Toddler Love.

Happy Valentine’s Day!!

Once upon a time, when I was young and punk rock, I thought that Valentine’s Day was a stupid made-up joke. I have never cared if I ‘had a Valentine’ or made a big deal if I DID happen to be in a relationship on February 14.

But I ADORE the kid-version of the holiday. I can’t get enough silly puns and sugary love. Still Hallmark, but harmless. (And I am 100% behind Galentine’s Day because that shit is genius.)

Somehow this year, Babystar found out about Valentine’s Day. I’m pretty sure it had something to do with the forty million times we have been to Target in the last month. Plus it’s a NEW Target, so I don’t yet know where all of the land mines seasonal aisles are located. (I know now.)

We explained all about Valentine’s Day (the kid version) and she wanted to make Valentines for her friends. So sweet. But of course we just moved over 1500 miles away from home so none of her friends are nearby. She talks about them every day and tells us about things that happened ‘yesterday’, but she also knows that Colorado is VERY FAR AWAY from where we used to live. I wish I knew what was in her awesome Toddler Brain.
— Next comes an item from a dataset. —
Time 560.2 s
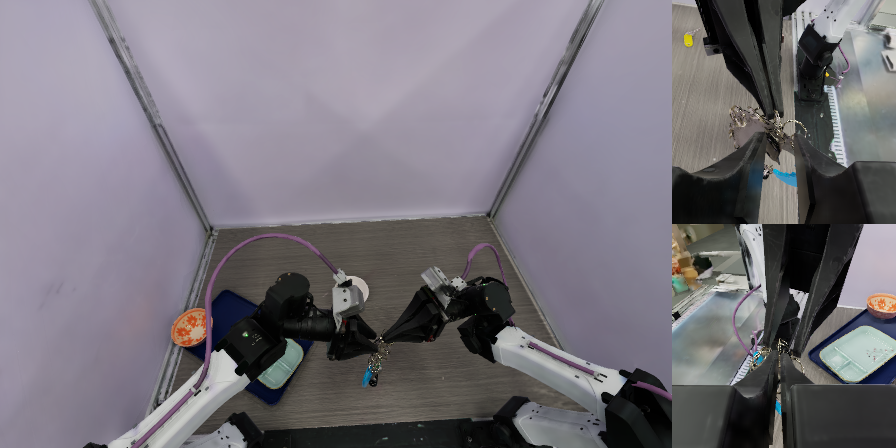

Babystar chose a pack of Trolls (of course) Valentines from Target ($2.50) and she made her Valentines. And then we mailed them to her friends ($6.86), some of whom are babies and will not even understand the whole postal system thing. But hopefully they will still like looking at the cute Trolls on the Valentines.

Best of all, she made Valentines for all of us too. I helped write the names, so I got a sneak preview, but they have been in her microwave waiting for Valentine’s Day. OMG THE CUTEST.

Trolls valentines

Um, can someone tell me the best way to get crayon off a table top? I’m tired of scrubbing.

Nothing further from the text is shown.